ENDING EXPECTATIONS IN THE GENRES:

ROMANCE:  The man and woman will come together to have a HEA (happy ever after) after surmounting great obstacles. 

MYSTERY/Suspense:  In a whodunit, the ending will reveal the killer.  In a thriller, the protagonist will escape the danger.  All loose ends will be tied up.  Justice will be seen to be done in some manner.  (This does not mean that the law will be satisfied.  We’re all about justice here, and the most interesting stories often have characters acting outside the law to achieve justice.  In mystery/suspense books you probably have the most opportunity for gray.)

FANTASY/Sci-Fi:  The battle will be won for now, but the war may continue in future books.  You should give your characters a HFN (happy for now) – at least a short amount of time to enjoy their
victory.

WESTERN:  The good guy will win.  Simple as that.

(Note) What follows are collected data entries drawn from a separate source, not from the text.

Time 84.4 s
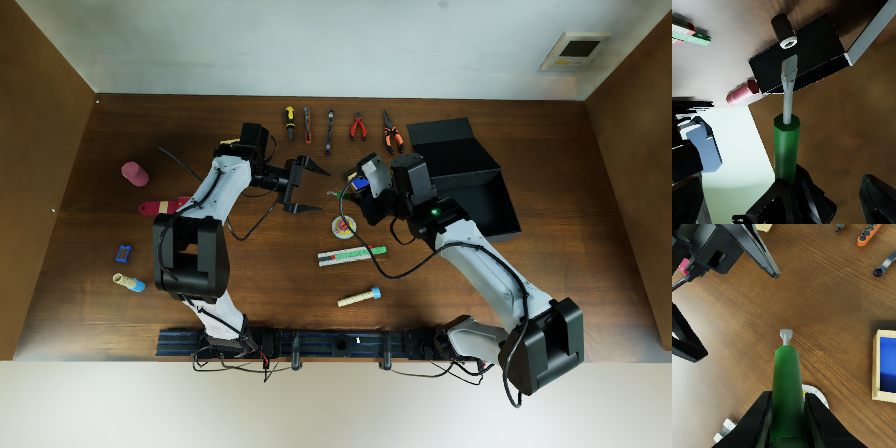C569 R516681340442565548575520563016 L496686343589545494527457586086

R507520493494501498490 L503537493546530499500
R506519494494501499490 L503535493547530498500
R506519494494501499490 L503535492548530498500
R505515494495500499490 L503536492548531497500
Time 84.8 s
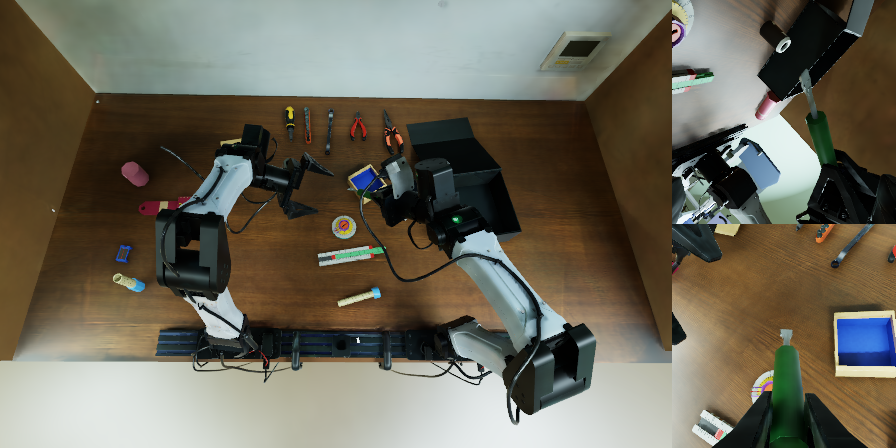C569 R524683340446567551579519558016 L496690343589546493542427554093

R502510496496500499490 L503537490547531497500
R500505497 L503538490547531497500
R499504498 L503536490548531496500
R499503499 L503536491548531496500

ACTION-ADVENTURE:  The Bond-clone will survive and triumph.  Sometimes the bad guy will get away to allow for a future story.

HORROR:  Usually, the protagonist will survive.  If not, he will usually die heroically saving others. Hope is key.  If readers have lost hope, they will stop reading.

LITERARY:  Again, the reader must be satisfied by the end of the story.  The protagonist will grow from the challenge.  He/she will probably be faced with difficult choices, and by the end of the story, the choice will be made.  In other stories, it may be that by the end of the story the protagonist discovers something she has been seeking: i.e. The Progress of Love by Alice Munro

ENDINGS – The argument against using real life for your plot. (Why things that really happened to you don’t make good novels.)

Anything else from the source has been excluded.